What makes Spark faster than MapReduce

Question

Understanding the code design and logic differences between Apache Spark and Hadoop Map Reduce.

Neha · Answer 1 · Jul 27, 2018

Let's first look at mapper side differences

Map Side of Hadoop Map Reduce

Each Map task outputs the data in Key and Value pair.
The output is stored in a CIRCULAR BUFFER instead of writing to disk.
The size of the circular buffer is around 100 MB. If the circular buffer is 80% full by default, then the data will be spilled to disk, which are called shuffle spill files.
On a particular node, many map tasks are run as a result many spill files are created. Hadoop merges all the spill files, on a particular node, into one big file which is SORTED and PARTITIONED based on number of reducers.

Map side of Spark

Reduce side of Hadoop MR:
- PUSHES the intermediate files(shuffle files) created at the map side. And the data is loaded into memory.
- If the buffer reaches 70% of its limit, then the data will be spilled to disk.
- Then the spills are merged to form bigger files.
- Finally the reduce method gets invoked.
Reduce side of Apache Spark:
- PULLS the intermediate files(shuffle files) to Reduce side.
- The data is directly written to memory.
- If the data doesn't fit in-memory, it will be spilled to disk from spark 0.9 on-wards.
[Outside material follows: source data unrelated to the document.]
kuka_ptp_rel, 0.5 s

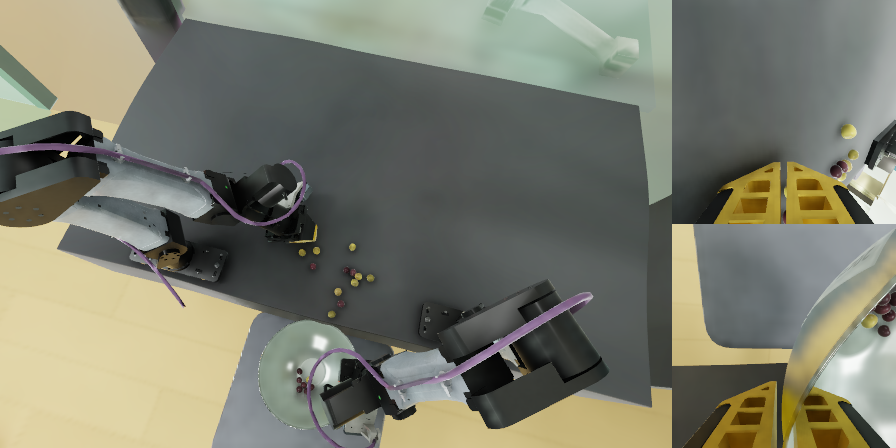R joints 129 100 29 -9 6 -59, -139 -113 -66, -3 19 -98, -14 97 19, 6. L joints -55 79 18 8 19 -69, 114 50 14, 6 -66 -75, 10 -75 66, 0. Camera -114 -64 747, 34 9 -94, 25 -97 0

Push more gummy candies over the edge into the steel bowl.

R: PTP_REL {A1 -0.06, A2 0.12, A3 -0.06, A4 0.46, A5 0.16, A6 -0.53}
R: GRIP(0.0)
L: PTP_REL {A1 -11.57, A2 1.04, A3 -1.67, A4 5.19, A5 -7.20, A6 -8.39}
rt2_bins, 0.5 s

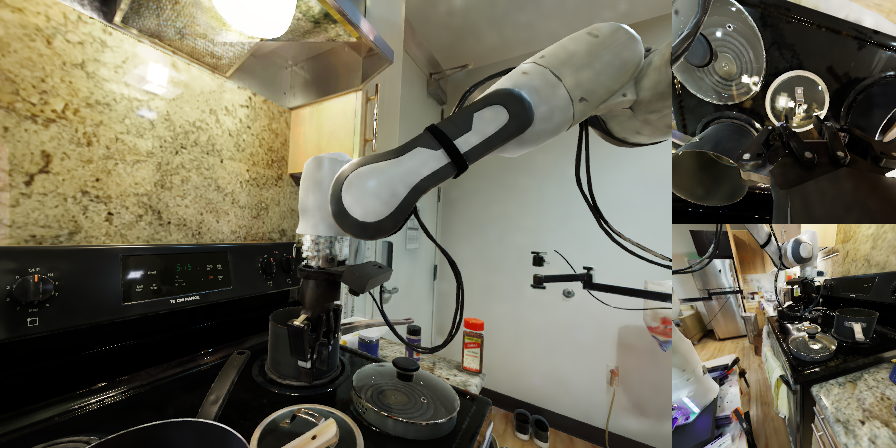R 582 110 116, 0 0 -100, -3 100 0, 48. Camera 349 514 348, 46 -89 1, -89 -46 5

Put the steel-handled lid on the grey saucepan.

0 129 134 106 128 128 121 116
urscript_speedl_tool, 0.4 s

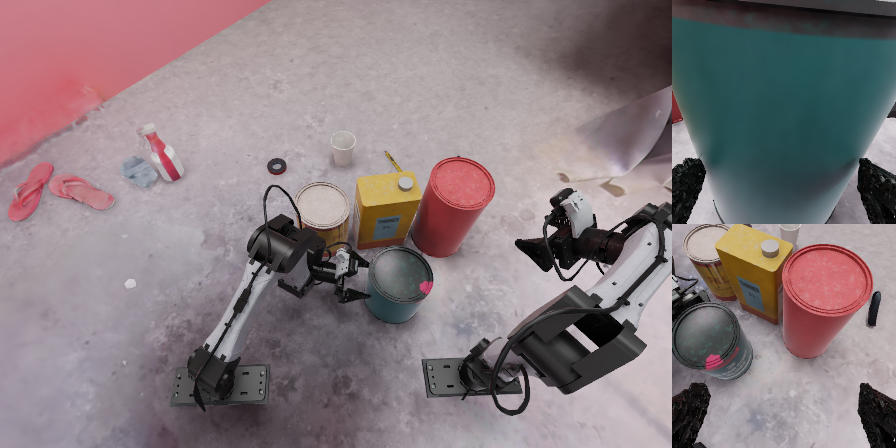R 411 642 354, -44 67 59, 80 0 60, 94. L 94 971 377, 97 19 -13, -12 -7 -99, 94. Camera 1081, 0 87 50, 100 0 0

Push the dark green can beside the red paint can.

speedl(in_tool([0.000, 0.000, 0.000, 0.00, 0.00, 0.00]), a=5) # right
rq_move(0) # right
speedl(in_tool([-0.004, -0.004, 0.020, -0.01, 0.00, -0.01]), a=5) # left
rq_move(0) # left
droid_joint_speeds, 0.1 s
Before that, an OOM(out of memory) exception would be thrown.
- Finally the reducer functionality gets invoked.

Other important factors are as follows

Spark uses "lazy evaluation" to form a directed acyclic graph (DAG) of consecutive computation stages. In this way, the execution plan can be optimized, e.g. to minimize shuffling data around. In contrast, this should be done manually in MapReduce by tuning each MR step.
Spark ecosystem has established a versatile stack of components to handle SQL, ML, Streaming, Graph Mining tasks. But in the hadoop ecosystem you have to install other packages to do these individual things.